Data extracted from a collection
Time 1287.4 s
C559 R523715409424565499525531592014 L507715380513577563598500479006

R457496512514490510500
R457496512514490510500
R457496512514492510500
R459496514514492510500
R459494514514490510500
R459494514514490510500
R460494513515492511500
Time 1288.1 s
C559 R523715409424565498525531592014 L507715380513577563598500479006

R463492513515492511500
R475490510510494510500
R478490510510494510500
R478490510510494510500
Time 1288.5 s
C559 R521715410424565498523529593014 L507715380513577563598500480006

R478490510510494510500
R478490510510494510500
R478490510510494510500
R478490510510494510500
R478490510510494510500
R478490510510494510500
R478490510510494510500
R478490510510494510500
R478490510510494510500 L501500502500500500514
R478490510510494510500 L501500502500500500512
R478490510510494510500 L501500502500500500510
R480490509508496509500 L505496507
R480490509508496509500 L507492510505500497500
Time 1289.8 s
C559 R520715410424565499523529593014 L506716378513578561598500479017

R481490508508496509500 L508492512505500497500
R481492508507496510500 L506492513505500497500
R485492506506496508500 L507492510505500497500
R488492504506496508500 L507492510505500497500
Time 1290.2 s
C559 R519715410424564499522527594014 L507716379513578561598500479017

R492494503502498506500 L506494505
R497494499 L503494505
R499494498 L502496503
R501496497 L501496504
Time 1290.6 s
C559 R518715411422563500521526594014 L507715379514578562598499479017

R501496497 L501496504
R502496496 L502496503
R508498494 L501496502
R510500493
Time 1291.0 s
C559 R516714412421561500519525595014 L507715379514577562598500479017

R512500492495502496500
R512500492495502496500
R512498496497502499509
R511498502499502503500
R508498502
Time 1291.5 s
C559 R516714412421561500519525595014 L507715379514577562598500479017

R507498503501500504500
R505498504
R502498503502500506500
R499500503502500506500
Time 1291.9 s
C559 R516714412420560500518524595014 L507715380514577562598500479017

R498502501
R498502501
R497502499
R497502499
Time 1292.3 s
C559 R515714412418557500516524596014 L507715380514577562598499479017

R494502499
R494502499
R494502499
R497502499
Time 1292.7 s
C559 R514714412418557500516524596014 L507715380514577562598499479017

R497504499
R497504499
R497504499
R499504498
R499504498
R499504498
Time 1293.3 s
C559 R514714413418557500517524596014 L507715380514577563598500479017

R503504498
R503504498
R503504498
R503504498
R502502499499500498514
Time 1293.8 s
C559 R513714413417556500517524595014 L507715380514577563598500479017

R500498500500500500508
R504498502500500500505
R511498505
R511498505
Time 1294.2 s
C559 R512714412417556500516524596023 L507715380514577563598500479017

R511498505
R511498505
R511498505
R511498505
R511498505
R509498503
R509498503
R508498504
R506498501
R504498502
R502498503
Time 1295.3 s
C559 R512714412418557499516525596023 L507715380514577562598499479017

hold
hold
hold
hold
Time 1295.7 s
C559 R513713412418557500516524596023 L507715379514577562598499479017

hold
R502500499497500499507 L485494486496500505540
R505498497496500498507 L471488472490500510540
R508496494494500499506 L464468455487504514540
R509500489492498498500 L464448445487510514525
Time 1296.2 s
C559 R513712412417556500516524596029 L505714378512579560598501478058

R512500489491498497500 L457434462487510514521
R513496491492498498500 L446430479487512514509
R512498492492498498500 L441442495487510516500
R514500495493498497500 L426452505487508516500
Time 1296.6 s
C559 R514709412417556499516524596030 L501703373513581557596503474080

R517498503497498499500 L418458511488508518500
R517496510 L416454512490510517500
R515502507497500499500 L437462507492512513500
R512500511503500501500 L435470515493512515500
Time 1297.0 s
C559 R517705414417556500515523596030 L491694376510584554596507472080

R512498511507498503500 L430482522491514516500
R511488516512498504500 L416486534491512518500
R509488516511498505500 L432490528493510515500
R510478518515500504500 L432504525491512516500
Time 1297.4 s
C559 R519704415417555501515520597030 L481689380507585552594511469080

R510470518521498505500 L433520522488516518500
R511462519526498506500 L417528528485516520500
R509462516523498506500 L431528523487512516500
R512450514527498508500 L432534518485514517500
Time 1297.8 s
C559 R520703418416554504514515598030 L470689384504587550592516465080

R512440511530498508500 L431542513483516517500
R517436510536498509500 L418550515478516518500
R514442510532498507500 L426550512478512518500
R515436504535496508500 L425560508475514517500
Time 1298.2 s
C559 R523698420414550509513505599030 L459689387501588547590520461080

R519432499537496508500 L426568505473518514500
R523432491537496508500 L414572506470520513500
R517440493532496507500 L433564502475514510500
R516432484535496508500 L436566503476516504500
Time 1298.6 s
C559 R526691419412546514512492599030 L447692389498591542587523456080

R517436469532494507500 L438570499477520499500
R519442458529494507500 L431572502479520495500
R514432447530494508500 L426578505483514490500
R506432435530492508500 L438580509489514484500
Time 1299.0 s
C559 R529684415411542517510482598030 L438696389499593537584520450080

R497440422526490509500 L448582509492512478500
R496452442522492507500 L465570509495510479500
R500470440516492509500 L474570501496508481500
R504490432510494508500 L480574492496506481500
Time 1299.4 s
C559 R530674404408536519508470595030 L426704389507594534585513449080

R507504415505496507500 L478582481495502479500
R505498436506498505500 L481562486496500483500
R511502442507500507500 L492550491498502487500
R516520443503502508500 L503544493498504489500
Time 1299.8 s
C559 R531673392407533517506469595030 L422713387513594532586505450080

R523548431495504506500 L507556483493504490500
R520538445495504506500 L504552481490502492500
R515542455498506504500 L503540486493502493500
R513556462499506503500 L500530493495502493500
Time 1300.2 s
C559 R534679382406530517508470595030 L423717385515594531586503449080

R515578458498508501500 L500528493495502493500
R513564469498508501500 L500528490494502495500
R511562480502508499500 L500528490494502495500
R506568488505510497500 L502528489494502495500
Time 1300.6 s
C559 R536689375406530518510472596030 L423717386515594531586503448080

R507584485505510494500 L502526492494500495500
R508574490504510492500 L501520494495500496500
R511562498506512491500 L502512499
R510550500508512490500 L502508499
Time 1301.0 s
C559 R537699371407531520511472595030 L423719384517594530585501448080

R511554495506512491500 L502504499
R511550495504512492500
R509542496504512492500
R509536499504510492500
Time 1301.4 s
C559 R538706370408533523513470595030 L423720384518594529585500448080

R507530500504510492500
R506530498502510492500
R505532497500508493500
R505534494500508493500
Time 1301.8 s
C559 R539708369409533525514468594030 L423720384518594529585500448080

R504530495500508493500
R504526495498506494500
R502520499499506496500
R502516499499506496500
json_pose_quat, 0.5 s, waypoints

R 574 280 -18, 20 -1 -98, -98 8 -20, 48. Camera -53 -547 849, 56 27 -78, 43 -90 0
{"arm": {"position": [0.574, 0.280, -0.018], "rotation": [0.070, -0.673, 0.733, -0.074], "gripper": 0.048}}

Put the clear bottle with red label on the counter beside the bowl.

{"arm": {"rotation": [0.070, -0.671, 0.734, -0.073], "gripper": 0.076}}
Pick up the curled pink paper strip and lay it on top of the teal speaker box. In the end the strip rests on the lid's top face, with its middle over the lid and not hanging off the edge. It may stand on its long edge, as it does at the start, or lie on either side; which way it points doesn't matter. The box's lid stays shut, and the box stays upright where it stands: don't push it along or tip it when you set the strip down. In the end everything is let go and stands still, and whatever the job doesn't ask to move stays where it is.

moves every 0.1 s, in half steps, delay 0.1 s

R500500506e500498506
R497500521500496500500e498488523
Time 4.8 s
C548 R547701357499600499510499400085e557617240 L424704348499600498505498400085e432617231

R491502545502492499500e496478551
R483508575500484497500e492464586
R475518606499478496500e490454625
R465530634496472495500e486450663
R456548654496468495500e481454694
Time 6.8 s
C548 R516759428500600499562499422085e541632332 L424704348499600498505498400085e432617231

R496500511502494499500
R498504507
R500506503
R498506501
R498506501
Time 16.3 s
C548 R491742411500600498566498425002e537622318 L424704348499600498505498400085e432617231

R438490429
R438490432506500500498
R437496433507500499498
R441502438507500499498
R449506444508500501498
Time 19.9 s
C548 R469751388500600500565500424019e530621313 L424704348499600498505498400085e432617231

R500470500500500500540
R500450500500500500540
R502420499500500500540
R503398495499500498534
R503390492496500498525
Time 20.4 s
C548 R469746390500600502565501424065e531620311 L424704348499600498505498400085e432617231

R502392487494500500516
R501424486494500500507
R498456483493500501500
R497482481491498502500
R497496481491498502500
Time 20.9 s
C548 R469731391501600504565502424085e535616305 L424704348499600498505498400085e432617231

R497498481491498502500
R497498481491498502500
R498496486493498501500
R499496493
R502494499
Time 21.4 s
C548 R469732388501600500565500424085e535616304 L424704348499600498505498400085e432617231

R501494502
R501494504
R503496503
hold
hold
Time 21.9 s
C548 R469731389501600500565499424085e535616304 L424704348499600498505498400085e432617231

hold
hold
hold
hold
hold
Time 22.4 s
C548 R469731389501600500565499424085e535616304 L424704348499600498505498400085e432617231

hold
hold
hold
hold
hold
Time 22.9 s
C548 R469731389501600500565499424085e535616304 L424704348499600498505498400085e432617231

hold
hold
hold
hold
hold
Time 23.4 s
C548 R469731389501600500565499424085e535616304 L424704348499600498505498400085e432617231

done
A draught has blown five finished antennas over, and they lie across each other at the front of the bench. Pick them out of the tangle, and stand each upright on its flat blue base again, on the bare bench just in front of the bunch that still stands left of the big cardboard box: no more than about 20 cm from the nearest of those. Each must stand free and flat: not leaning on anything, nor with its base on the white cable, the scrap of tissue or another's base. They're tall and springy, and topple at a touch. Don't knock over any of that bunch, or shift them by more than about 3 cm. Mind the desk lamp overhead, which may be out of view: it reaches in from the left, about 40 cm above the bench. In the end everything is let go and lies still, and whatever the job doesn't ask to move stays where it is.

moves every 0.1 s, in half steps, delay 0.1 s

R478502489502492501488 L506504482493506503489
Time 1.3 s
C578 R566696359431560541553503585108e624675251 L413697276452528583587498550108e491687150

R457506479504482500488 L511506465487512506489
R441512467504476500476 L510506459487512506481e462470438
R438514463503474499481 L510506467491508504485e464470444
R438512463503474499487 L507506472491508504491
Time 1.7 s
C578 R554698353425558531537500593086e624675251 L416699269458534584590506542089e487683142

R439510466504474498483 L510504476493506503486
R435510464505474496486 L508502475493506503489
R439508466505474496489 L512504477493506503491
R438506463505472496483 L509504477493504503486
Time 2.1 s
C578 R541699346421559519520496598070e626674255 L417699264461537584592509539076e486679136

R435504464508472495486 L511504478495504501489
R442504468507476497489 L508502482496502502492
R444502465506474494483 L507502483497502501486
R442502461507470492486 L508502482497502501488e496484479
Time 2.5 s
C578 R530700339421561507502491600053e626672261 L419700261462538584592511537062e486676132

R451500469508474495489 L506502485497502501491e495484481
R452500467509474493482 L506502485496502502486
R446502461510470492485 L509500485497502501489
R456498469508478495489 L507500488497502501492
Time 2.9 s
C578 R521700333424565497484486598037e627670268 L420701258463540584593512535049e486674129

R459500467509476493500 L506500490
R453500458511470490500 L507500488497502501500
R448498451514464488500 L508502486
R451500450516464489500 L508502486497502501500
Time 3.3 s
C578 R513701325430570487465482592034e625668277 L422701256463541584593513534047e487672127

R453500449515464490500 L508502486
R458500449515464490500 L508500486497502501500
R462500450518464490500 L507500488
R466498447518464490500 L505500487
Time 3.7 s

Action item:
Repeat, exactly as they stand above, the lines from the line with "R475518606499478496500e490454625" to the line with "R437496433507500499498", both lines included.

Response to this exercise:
R475518606499478496500e490454625
R465530634496472495500e486450663
R456548654496468495500e481454694
Time 6.8 s
C548 R516759428500600499562499422085e541632332 L424704348499600498505498400085e432617231

R496500511502494499500
R498504507
R500506503
R498506501
R498506501
Time 16.3 s
C548 R491742411500600498566498425002e537622318 L424704348499600498505498400085e432617231

R438490429
R438490432506500500498
R437496433507500499498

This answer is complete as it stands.